Windermere is the codename for the SoC present in the 5mx. The Series 5 is based off the Cirrus Logic CL-PS7110 SoC, which has a full datasheet available (a glorious bounty of information!), but we don't have a ROM dump for it, so emulating it is futile right now.

I didn't want to poke a dead mailing list asking for a document that I might not even be allowed to have - I am not, after all, a Linux developer - so I decided to do my own research. We don't have a copy of that mysterious Boot EEPROM, and we don't know what the "Boot Flash" is, so let's just look at the Windermere/5mx ROM we do have and see what we can learn.

Disassembling the ROM

I threw Sys$rom.bin into IDA with the "Manual load" option and mapped it in at address 0x50000000, which immediately got me a lot of functions and valid pointers - always a good sign.
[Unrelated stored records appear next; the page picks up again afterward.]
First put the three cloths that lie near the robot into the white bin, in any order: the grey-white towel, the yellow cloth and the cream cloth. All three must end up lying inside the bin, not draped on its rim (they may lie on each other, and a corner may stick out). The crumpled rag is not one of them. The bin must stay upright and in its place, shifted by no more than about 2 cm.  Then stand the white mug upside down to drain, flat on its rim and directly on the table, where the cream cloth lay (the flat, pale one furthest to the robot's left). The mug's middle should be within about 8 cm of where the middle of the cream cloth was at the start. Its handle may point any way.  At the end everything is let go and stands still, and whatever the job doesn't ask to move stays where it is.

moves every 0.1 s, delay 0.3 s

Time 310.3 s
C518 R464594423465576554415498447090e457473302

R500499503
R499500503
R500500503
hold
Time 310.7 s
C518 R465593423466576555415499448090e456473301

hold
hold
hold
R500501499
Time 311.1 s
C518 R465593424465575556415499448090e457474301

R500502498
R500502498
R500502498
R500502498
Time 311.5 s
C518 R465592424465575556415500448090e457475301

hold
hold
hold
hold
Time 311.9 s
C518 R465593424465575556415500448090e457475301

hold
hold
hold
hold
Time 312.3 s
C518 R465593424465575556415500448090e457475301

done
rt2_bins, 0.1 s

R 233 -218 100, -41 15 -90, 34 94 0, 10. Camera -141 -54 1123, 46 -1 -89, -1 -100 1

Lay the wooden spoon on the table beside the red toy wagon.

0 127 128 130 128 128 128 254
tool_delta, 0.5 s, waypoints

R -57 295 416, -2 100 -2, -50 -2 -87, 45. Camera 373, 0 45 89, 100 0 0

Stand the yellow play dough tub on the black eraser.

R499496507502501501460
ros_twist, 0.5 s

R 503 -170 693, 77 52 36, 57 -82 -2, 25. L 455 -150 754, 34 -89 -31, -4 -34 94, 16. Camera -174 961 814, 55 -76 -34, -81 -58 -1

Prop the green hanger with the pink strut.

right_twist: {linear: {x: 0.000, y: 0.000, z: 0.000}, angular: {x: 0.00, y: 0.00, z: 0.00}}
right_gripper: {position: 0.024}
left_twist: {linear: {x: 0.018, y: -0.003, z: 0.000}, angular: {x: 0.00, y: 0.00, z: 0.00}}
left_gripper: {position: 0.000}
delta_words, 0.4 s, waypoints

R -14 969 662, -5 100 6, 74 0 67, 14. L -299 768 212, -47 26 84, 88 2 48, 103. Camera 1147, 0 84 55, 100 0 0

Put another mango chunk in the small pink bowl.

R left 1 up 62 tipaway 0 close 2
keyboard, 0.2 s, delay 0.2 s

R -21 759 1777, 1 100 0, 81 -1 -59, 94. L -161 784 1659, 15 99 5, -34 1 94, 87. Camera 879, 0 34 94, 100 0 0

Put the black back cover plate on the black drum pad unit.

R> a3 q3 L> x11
The ROM is organised into a filesystem structure which is quite easy to walk; I wrote a simple IDAPython script to name every file and the different portions of the executable headers.

This got me a fair bit of insight into how the ROM is organised. There is a header at offset 0x80. System\Libs\EKern.exe file begins at offset 0x1120. Everything between those two components appears to form the 'bootstrap' code that sets up the system and eventually jumps to the EKern entry point.

I faffed about for a while trying to piece together what was going on, as if I tried to execute code from the ROM mapped at 0x50000000, it would make invalid accesses and everything would fall apart. Seemingly, I needed some kind of pre-existing setup to be in place... or did I?

It turns out I was just misunderstanding the way everything went together. It's easy to be misled because of how certain addresses mean different things depending on whether the MMU is on or off - for example, 0x80000404 can map to either the PWRCNT register, or to an address in kernel data memory.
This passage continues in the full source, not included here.